A primeira razão está relacionada ao "fato de que o nacionalismo expressou-se por meio de muitas vertentes, desde a direita até a esquerda, passando pelo centro".O segundo motivo é: o desenvolvimento da consciência "das classes trabalhadoras no Brasil não pode ser pensado por meio" do padrão da Europa, "separada das condições nacionais de sua existência e experiência social, isto é, de seu lugar no mundo do capitalismo, de sua cor, de sua religião, etc.". [7]

3. Conclusão

Este trabalho escolheu três autores principais para tratar das relações entre democracia participativa e desenvolvimento (sustentável ou não). Alfredo Bosi, Juarez Guimarães e Celso Furtado são alguns dos principais pensadores do assunto.

Situando essas relações hoje em dia, podemos afirmar que a democracia participativa ainda não existe, tampouco o desenvolvimento sustentável, com algumas exceções.

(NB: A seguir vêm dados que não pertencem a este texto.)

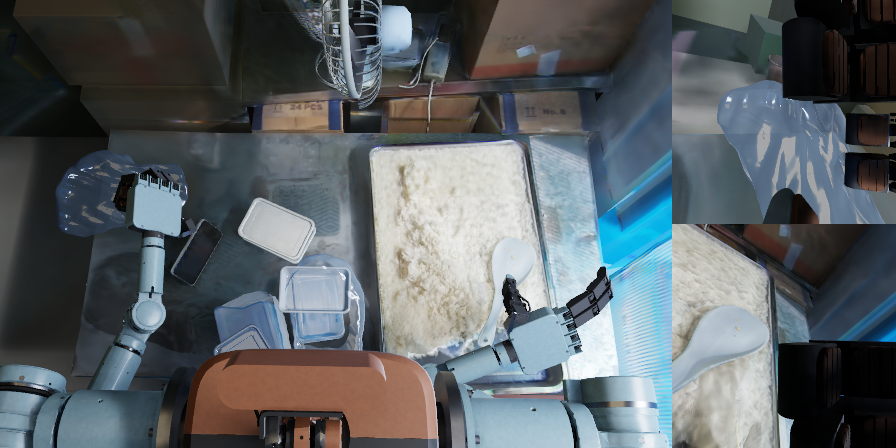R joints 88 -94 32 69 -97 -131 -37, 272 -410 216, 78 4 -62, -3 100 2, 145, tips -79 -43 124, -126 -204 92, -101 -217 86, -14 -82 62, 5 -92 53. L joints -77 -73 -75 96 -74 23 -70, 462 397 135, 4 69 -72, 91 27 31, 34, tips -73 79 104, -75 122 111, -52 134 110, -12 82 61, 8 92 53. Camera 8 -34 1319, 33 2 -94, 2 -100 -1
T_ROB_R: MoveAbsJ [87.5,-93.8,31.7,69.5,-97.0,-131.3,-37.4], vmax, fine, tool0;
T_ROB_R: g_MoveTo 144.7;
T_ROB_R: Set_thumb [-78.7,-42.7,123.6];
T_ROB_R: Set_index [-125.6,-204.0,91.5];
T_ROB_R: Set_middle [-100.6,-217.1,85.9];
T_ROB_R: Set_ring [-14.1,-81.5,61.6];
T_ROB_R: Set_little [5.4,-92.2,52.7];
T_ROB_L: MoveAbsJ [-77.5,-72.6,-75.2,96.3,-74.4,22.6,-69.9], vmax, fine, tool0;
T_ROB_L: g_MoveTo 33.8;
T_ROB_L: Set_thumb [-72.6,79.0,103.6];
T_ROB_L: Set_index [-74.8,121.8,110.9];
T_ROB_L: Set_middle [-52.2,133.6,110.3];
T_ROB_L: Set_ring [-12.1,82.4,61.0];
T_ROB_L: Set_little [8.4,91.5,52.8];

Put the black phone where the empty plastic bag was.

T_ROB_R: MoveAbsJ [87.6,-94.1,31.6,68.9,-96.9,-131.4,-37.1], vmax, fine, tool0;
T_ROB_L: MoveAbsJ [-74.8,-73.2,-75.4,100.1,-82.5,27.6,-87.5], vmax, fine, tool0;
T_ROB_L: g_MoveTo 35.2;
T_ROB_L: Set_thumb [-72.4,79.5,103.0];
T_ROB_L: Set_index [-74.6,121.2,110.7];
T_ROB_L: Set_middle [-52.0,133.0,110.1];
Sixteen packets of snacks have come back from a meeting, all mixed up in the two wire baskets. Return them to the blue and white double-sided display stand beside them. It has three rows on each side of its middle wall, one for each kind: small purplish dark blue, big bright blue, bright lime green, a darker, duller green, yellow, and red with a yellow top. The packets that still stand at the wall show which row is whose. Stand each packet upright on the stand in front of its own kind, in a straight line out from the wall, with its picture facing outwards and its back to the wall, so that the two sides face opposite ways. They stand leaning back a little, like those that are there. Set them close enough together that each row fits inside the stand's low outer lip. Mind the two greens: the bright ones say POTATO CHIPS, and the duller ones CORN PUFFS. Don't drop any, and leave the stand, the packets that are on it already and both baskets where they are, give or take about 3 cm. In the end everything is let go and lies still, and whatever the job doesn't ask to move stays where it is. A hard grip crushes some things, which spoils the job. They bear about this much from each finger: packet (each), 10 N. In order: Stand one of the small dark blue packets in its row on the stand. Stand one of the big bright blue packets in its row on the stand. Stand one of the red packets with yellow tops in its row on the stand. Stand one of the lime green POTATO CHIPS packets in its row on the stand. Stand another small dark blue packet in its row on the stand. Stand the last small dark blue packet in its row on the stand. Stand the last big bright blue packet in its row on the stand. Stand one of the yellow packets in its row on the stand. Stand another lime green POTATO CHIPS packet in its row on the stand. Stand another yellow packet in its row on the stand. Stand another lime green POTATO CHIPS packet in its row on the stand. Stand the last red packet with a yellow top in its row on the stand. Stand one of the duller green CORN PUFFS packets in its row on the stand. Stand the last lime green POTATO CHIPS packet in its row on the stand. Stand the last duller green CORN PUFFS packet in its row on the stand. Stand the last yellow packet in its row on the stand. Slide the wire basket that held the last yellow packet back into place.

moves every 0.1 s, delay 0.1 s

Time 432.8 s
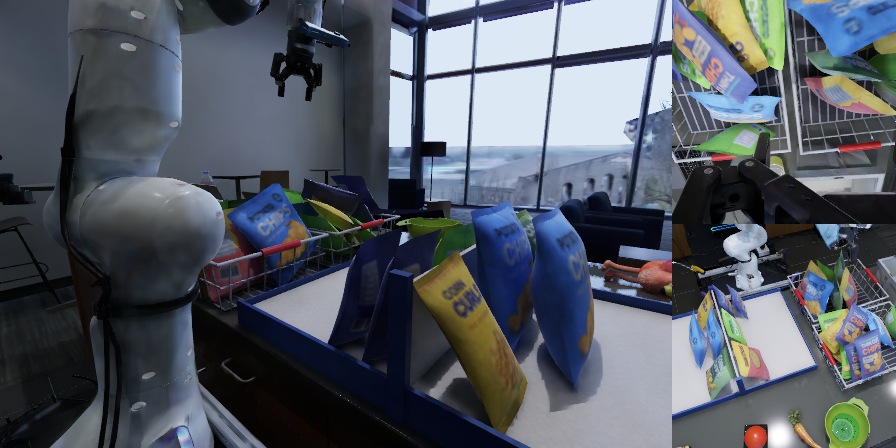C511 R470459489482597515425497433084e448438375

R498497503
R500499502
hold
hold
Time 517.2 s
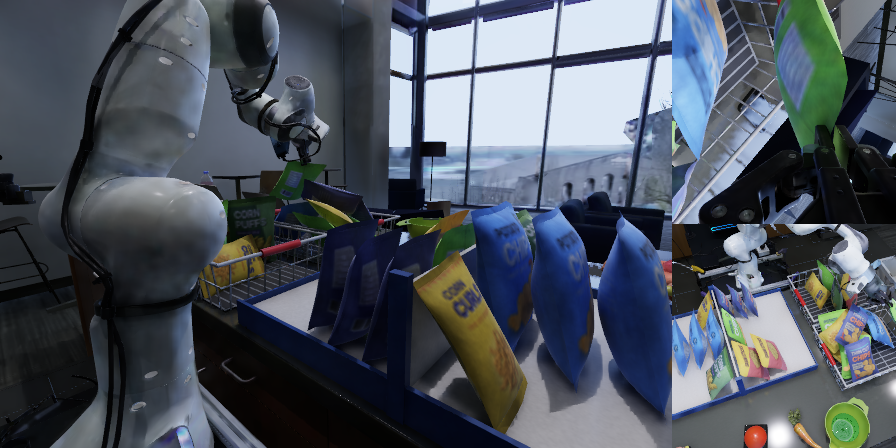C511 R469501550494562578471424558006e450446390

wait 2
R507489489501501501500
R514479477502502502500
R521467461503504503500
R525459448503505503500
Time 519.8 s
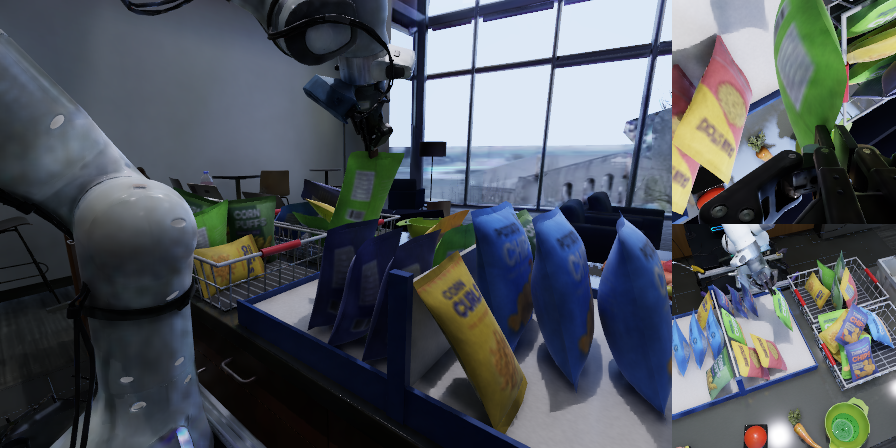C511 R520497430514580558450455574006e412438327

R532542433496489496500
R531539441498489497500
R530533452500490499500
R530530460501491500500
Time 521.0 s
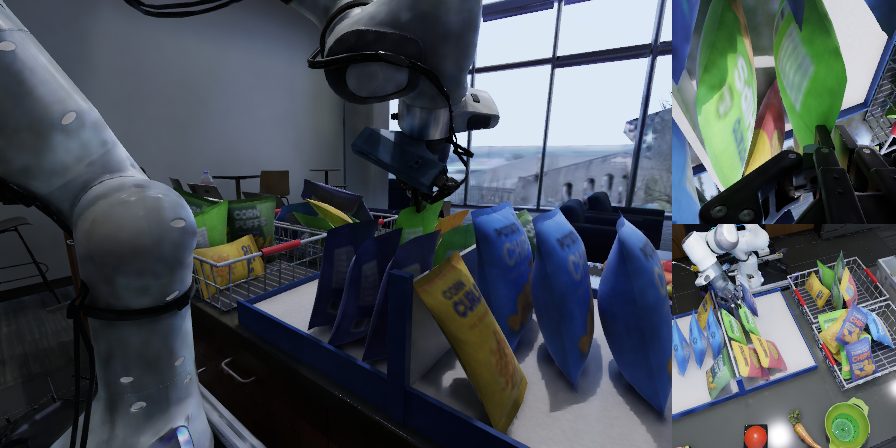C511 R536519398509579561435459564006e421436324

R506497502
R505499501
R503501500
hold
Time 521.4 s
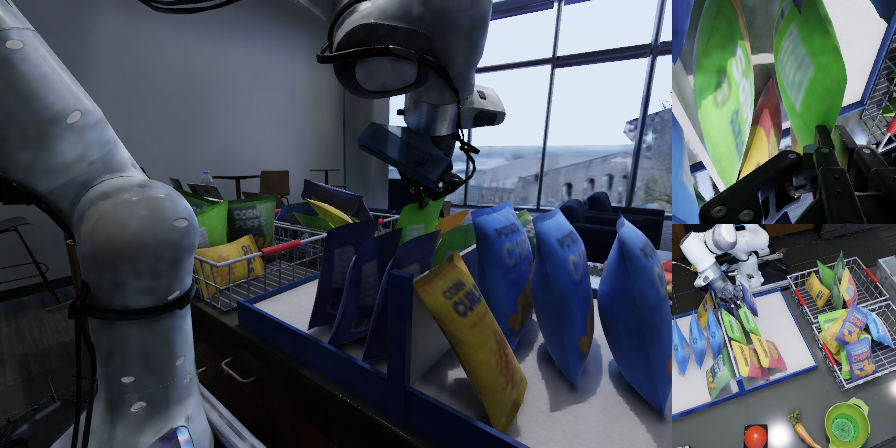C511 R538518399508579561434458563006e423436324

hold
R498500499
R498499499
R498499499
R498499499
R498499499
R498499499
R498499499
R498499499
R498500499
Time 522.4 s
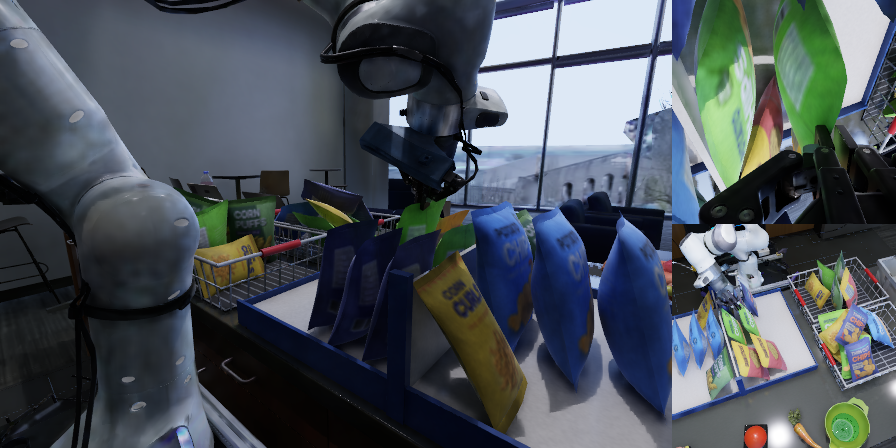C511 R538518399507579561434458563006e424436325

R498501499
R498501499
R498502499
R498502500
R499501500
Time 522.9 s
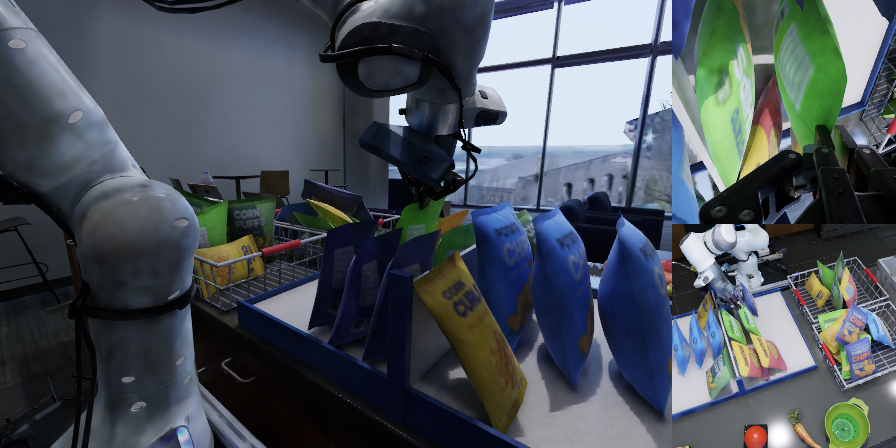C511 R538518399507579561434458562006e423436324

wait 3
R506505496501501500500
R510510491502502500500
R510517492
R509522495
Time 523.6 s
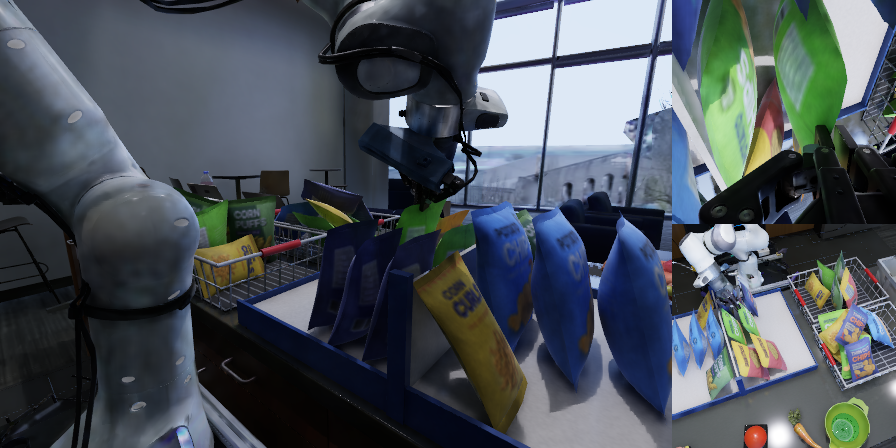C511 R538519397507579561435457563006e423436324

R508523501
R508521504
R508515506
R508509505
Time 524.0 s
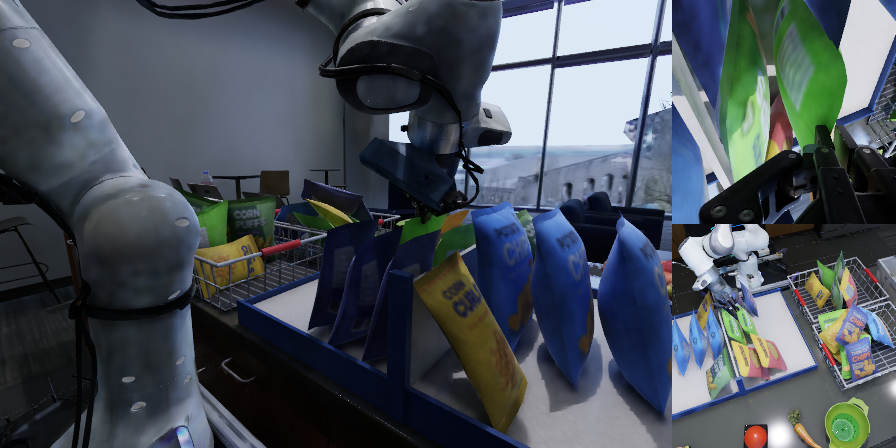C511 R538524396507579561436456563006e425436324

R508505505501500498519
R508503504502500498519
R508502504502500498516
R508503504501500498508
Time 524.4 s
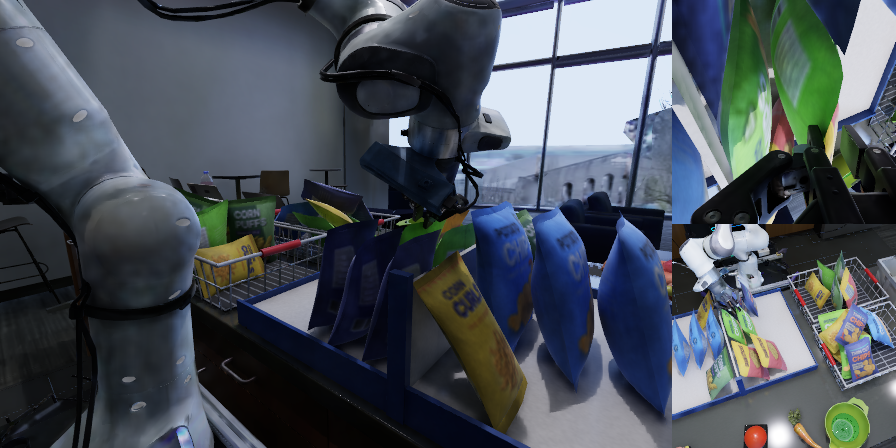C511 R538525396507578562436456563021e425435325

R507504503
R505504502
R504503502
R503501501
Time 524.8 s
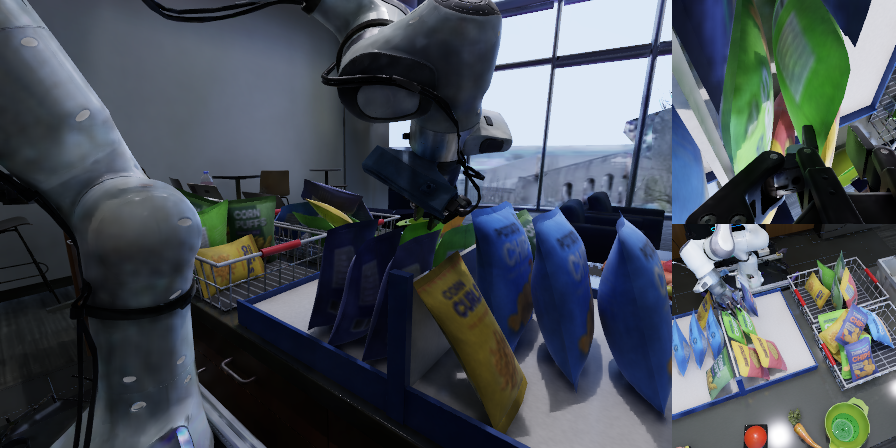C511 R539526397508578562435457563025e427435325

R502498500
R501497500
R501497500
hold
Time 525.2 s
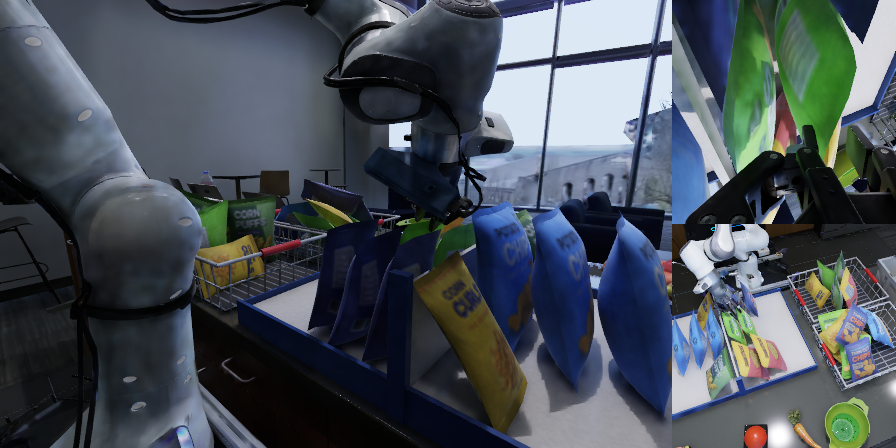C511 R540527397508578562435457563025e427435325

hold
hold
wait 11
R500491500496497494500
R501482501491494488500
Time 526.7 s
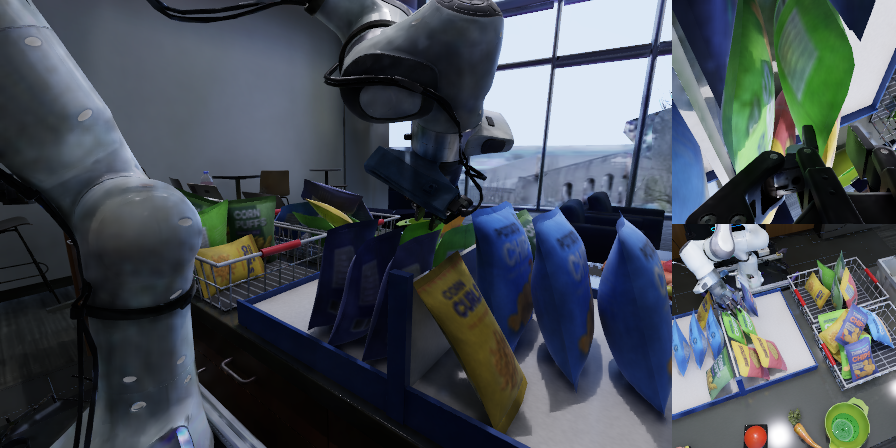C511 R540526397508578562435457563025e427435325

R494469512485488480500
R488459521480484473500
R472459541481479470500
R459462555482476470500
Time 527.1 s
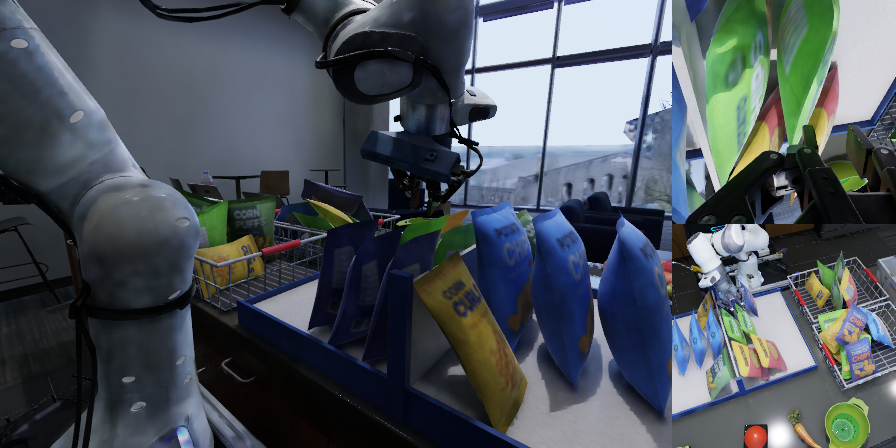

Se considerarmos, assim como pensou Juarez Guimarães, que o nacionalismo é um dos percussores do desenvolvimento, devemos dividir a década de 90 e a atual – já chegando ao seu fim – em dois períodos distintos: o primeiro, que se alastrou até o fim do governo de Fernando Henrique Cardoso, foi marcado pela abertura da economia e sofreu várias críticas de nacionalistas. O segundo, após o governo Lula, já se apropriou mais de tais idéias.

Portanto, esse sentimento nacional, ao invés de vir através de uma autarquia, como se imaginava anteriormente, veio, sim, por meio de uma abertura econômica democrática, marca da vitória dos Estados Unidos sobre a União Soviética na Guerra Fria e da maior proximidade do Brasil dos americanos.

Por fim, a democracia participativa ainda não veio. Os teóricos que a defendem, entretanto, não perdem as esperanças. Somos uma nação recente, com apenas cinco séculos de história, sendo um e meio de "independência" (ainda que entre aspas, pois sabemos das dívidas externas e dependências de países desenvolvidos), um de republicanismo e somente algumas décadas de democracia.

Se foi tão difícil sair da ditadura militar, não daria para pensar em democracia participativa, a curto prazo, no Brasil. Mesmo essas poucas décadas democráticas apresentaram inúmeros problemas internos do nosso país, com inúmeras denúncias de corrupção e um inédito impeachment, com o presidente Fernando Collor.

A esperança é que a democracia vigente seja apenas uma ponte para a democracia participativa.

4. Bibliografia

BOSI, Alfredo. Dialética da colonização. São Paulo: Companhia das Letras: Cultura brasileira e culturas brasileiras, 1992.

FURTADO, Celso. Desenvolvimento e subdesenvolvimento. Rio de Janeiro: Ed. Fundo de Cultura, 1961.

GUIMARÃES, J. R. As Culturas Brasileiras da Participação Democrática. In: Leonardo Avritzer. (Org.). A Participação em São Paulo. 1ª ed. São Paulo: UNESP, 2004.

LÜCHMANN, Lígia Helena Hahn. Possibilidades e limites da democracia deliberativa: a experiência do orçamento participativo de Porto Alegre. Campinas, SP : (s. n.), 2002. Tese (doutorado) - Universidade Estadual de Campinas, Instituto de Filosofia e Ciências Humanas.